For buses that support dynamic allocation, it's the accepted practice
to then not provide the address in "reg" (keep it 0) though while
providing a flag indicating the address is dynamically allocated, and
then, to provide a separate "assigned-addresses" property that
contains the fully allocated addresses. See the PCI OF bindings for
details.
In general, a simple bus with no address space bits and no dynamic
allocation is preferred if it reflects your hardware, as the existing
kernel address parsing functions will work out of the box. If you
define a bus type with a more complex address format, including things
like address space bits, you'll have to add a bus translator to the
prom_parse.c file of the recent kernels for your bus type.
The "reg" property only defines addresses and sizes (if #size-cells is
non-0) within a given bus. In order to translate addresses upward
(that is into parent bus addresses, and possibly into CPU physical
addresses), all buses must contain a "ranges" property. If the
"ranges" property is missing at a given level, it's assumed that
translation isn't possible, i.e., the registers are not visible on the
parent bus. The format of the "ranges" property for a bus is a list
of:
bus address, parent bus address, size
"bus address" is in the format of the bus this bus node is defining,
that is, for a PCI bridge, it would be a PCI address. Thus, (bus
address, size) defines a range of addresses for child devices. "parent
bus address" is in the format of the parent bus of this bus. For
example, for a PCI host controller, that would be a CPU address. For a
PCI<->ISA bridge, that would be a PCI address. It defines the base
address in the parent bus where the beginning of that range is mapped.

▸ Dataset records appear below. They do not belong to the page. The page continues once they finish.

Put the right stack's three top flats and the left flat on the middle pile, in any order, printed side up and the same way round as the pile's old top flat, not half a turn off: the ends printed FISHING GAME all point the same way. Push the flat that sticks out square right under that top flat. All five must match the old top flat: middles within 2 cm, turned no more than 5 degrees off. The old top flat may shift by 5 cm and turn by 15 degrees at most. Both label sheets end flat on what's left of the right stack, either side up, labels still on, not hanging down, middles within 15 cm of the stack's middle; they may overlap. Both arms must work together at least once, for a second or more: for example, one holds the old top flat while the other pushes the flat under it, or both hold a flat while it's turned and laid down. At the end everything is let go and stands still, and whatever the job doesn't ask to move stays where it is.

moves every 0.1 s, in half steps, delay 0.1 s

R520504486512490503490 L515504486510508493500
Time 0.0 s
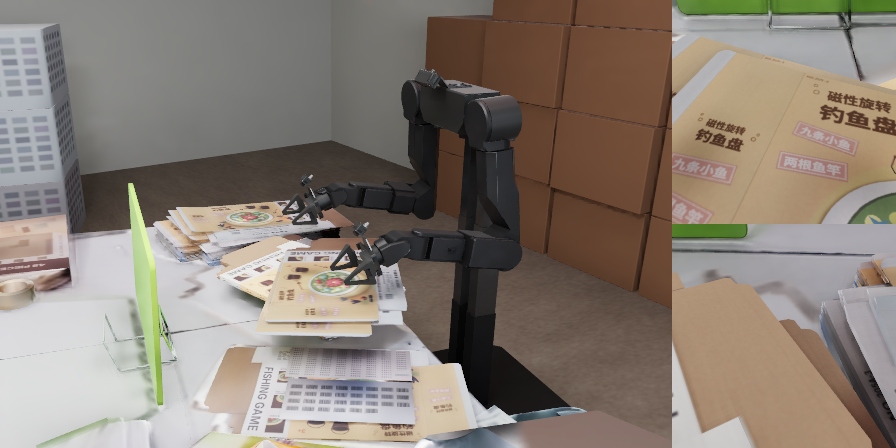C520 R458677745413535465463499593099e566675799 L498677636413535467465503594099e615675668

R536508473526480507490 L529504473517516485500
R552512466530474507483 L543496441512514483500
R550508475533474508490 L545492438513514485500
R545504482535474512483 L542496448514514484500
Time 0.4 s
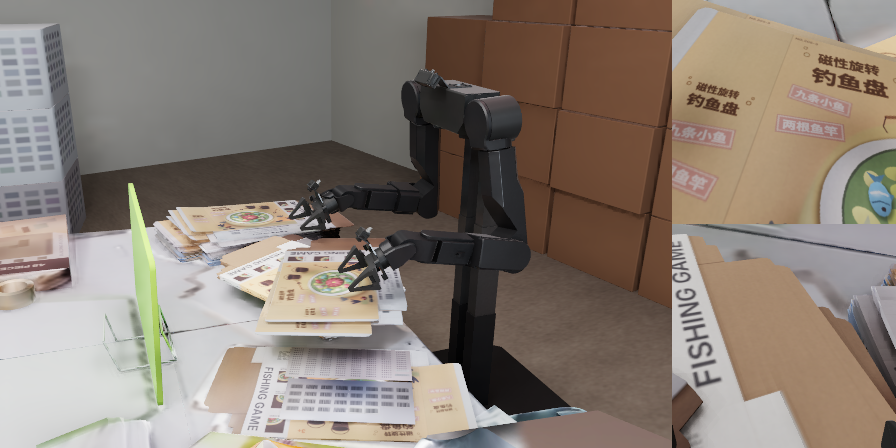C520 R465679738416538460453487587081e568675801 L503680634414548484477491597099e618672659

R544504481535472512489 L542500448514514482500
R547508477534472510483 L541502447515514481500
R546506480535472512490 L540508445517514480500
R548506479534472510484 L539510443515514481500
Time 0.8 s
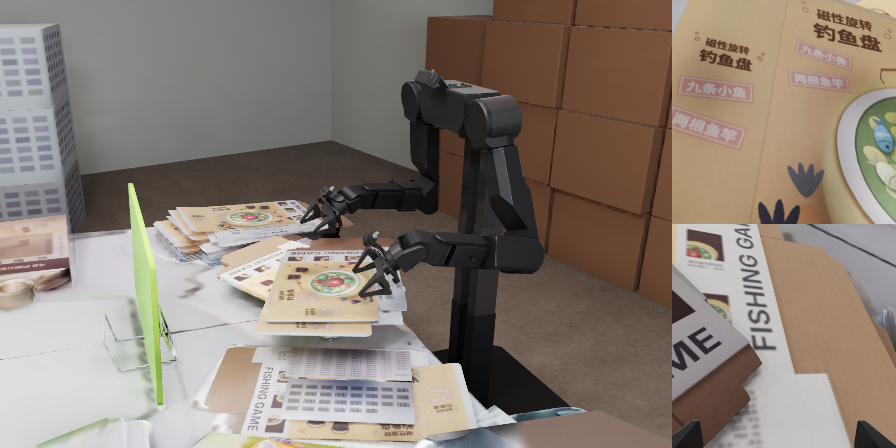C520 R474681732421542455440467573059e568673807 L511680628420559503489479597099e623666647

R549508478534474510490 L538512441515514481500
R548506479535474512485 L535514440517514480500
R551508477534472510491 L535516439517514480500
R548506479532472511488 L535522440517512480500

For new 64-bit board support, I recommend either the 2/2 format or
Apple's 2/1 format which is slightly more compact since sizes usually
fit in a single 32-bit word. New 32-bit board support should use a
1/1 format, unless the processor supports physical addresses greater
than 32-bits, in which case a 2/1 format is recommended.

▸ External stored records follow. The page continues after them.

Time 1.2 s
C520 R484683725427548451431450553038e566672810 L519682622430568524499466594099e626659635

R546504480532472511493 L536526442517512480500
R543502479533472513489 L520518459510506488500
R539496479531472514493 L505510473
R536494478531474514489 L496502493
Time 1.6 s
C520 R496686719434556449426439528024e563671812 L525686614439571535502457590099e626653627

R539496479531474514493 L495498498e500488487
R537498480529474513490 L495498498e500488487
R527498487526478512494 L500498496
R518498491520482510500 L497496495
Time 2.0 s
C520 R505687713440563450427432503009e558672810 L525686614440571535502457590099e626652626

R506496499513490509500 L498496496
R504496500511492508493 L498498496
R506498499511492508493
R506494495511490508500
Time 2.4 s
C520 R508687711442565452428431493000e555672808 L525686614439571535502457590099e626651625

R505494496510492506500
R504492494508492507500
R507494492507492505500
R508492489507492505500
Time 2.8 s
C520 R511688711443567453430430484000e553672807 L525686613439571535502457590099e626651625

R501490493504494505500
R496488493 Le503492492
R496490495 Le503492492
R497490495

Alternatively, the "ranges" property may be empty, indicating that the
registers are visible on the parent bus using an identity mapping
translation. In other words, the parent bus address space is the same
as the child bus address space.
2) Note about "compatible" properties
-------------------------------------
These properties are optional, but recommended in devices and the root
node. The format of a "compatible" property is a list of concatenated
zero terminated strings. They allow a device to express its
compatibility with a family of similar devices, in some cases,
allowing a single driver to match against several devices regardless
of their actual names.
3) Note about "name" properties
-------------------------------
While earlier users of Open Firmware like OldWorld macintoshes tended
to use the actual device name for the "name" property, it's nowadays
considered a good practice to use a name that is closer to the device
class (often equal to device_type). For example, nowadays, Ethernet
controllers are named "ethernet", an additional "model" property
defining precisely the chip type/model, and "compatible" property
defining the family in case a single driver can driver more than one
of these chips. However, the kernel doesn't generally put any
restriction on the "name" property; it is simply considered good
practice to follow the standard and its evolutions as closely as
possible.
Note also that the new format version 16 makes the "name" property
optional. If it's absent for a node, then the node's unit name is then
used to reconstruct the name. That is, the part of the unit name
before the "@" sign is used (or the entire unit name if no "@" sign
is present).
4) Note about node and property names and character set
-------------------------------------------------------
While Open Firmware provides more flexible usage of 8859-1, this
specification enforces more strict rules. Nodes and properties should
be comprised only of ASCII characters 'a' to 'z', '0' to
'9', ',', '.', '_', '+', '#', '?', and '-'. Node names additionally
allow uppercase characters 'A' to 'Z' (property names should be
lowercase. The fact that vendors like Apple don't respect this rule is
irrelevant here). Additionally, node and property names should always
begin with a character in the range 'a' to 'z' (or 'A' to 'Z' for node
names).
The maximum number of characters for both nodes and property names
is 31. In the case of node names, this is only the leftmost part of
a unit name (the pure "name" property), it doesn't include the unit
address which can extend beyond that limit.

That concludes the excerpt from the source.